Diet soda consumption has not been associated with tangible weight loss. Aspartame (ASP) commonly substitutes sugar and one of its breakdown products is phenylalanine (PHE), a known inhibitor of intestinal alkaline phosphatase (IAP), a gut enzyme shown to prevent metabolic syndrome in mice. We hypothesized that ASP consumption might contribute to the development of metabolic syndrome based on PHE’s inhibition of endogenous IAP. The design of the study was such that for the in vitro model, IAP was added to diet and regular soda, and IAP activity was measured. For the acute model, a closed bowel loop was created in mice. ASP or water was instilled into it and IAP activity was measured. For the chronic model, mice were fed chow or high-fat diet (HFD) with/without ASP in the drinking water for 18 weeks. The results were that for the in vitro study, IAP activity was lower (p < 0.05) in solutions containing ASP compared with controls.
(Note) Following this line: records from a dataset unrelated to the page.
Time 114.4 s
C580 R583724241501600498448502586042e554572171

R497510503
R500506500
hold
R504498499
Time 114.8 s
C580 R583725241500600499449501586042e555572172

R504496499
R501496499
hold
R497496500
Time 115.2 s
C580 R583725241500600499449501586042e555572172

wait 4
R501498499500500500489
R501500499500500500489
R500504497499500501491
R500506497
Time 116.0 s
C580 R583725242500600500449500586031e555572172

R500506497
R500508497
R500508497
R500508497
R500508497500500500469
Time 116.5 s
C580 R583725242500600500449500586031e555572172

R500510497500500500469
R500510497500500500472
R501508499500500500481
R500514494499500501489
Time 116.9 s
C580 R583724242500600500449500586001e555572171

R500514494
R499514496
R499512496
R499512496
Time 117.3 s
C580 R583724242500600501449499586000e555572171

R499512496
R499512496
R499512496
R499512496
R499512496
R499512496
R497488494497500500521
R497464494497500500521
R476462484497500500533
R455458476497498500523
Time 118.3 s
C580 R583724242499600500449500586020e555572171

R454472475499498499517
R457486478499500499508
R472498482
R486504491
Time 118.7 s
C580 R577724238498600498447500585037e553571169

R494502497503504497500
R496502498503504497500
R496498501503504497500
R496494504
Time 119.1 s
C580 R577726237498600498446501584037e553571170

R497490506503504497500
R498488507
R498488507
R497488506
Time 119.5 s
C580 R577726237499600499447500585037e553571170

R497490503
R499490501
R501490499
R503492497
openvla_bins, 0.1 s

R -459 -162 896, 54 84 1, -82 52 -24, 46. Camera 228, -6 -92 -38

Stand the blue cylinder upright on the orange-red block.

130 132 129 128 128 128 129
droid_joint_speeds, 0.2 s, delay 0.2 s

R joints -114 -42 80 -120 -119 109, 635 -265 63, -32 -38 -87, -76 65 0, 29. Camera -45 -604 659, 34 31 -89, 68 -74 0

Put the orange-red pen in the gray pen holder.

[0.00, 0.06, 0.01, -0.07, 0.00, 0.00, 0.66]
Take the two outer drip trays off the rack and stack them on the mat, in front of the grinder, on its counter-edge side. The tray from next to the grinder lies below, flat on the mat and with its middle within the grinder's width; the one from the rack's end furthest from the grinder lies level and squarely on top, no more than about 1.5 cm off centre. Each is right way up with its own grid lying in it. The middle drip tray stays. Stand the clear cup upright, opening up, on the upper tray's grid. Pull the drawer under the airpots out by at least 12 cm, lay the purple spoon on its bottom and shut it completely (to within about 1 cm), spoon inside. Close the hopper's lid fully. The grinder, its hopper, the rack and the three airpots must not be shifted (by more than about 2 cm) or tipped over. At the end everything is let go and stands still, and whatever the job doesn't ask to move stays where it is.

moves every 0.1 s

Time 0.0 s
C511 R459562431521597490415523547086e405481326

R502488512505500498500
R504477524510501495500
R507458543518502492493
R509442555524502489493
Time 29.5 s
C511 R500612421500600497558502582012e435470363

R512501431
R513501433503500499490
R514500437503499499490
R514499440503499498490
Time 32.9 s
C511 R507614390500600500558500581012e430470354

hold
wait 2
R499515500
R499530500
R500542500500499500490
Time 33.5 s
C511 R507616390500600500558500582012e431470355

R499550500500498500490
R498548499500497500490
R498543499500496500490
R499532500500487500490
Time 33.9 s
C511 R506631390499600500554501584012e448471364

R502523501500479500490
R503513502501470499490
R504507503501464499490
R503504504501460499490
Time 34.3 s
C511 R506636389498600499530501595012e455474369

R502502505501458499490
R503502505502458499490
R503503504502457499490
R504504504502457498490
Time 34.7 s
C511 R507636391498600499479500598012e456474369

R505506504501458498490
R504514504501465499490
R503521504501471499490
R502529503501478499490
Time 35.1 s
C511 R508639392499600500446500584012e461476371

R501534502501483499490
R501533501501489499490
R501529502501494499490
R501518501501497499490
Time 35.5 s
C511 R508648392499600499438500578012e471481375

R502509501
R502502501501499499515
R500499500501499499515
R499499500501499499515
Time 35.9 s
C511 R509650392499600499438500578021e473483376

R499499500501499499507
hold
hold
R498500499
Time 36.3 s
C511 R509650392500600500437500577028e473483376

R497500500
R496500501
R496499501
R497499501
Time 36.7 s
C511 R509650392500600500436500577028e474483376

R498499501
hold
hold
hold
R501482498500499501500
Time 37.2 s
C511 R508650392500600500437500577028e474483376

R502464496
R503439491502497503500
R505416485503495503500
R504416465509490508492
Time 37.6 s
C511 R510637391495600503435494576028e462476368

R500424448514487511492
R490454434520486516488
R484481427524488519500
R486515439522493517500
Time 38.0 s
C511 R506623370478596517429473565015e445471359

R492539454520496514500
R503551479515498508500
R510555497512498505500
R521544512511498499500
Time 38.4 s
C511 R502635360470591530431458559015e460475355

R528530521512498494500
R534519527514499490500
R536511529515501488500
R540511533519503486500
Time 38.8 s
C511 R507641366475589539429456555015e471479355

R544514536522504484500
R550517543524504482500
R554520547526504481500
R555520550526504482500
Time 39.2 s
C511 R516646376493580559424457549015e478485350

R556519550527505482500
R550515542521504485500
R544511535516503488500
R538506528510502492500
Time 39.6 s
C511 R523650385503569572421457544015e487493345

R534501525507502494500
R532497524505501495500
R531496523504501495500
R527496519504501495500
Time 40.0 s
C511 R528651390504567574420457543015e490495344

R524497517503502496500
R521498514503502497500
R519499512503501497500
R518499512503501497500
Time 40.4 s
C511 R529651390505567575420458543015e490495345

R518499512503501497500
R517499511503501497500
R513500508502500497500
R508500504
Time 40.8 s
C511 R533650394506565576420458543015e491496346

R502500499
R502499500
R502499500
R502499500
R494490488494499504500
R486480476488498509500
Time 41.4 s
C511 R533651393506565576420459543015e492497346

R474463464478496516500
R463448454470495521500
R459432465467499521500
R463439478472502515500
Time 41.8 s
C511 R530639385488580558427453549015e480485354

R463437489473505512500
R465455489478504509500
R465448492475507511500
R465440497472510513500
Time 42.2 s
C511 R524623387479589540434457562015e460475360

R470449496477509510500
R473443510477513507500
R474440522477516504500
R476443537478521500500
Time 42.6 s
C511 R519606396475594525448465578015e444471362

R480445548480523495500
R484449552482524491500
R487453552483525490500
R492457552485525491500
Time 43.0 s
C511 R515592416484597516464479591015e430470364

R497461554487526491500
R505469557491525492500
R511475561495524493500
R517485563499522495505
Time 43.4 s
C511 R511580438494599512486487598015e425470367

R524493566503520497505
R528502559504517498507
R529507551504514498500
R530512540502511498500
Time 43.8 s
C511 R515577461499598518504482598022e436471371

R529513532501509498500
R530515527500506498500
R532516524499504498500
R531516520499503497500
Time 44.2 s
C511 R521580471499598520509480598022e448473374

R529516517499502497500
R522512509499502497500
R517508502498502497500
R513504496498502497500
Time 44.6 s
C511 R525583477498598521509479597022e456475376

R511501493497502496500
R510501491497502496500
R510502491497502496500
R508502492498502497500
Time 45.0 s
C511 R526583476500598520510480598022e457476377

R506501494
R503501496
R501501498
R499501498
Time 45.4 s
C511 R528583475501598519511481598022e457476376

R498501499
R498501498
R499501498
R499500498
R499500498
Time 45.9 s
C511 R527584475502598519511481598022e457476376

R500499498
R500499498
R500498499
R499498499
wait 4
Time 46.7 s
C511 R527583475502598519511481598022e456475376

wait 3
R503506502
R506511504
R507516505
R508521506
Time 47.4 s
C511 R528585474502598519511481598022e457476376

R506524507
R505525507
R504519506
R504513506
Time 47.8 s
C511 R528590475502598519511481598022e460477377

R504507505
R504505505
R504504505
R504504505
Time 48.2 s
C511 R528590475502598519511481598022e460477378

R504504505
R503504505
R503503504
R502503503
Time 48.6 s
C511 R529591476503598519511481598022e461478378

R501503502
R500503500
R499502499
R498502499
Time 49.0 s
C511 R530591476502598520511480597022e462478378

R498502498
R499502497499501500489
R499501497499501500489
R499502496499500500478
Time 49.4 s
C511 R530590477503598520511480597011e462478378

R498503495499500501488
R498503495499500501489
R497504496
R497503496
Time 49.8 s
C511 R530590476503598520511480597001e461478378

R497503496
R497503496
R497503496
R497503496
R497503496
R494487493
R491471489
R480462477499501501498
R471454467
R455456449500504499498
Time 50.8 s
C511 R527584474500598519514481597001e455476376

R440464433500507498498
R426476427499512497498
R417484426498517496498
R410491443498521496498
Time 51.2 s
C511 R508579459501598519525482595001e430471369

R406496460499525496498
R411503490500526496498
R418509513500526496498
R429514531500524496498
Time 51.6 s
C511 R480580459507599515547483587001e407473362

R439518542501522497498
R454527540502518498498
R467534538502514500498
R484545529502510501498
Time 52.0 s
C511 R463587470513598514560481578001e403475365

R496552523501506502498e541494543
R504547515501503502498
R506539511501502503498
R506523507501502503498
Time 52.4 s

For the acute model, endogenous IAP activity was reduced by 50% in the ASP group compared with controls (0.2 ± 0.03 vs 0.4 ± 0.24) (p = 0.02). For the chronic model, mice in the HFD + ASP group gained more weight compared with the HFD + water group (48.1 ± 1.6 vs 42.4 ± 3.1, p = 0.0001). Significant difference in glucose intolerance between the HFD ± ASP groups (53 913 ± 4000.58 (mg·min)/dL vs 42 003.75 ± 5331.61 (mg·min)/dL, respectively, p = 0.02). Fasting glucose and serum tumor necrosis factor-alpha levels were significantly higher in the HFD + ASP group (1.23- and 0.87-fold increases, respectively, p = 0.006 and p = 0.01). In conclusion, endogenous IAP’s protective effects in regard to the metabolic syndrome may be inhibited by PHE, a metabolite of ASP, perhaps explaining the lack of expected weight loss and metabolic improvements associated with diet drinks.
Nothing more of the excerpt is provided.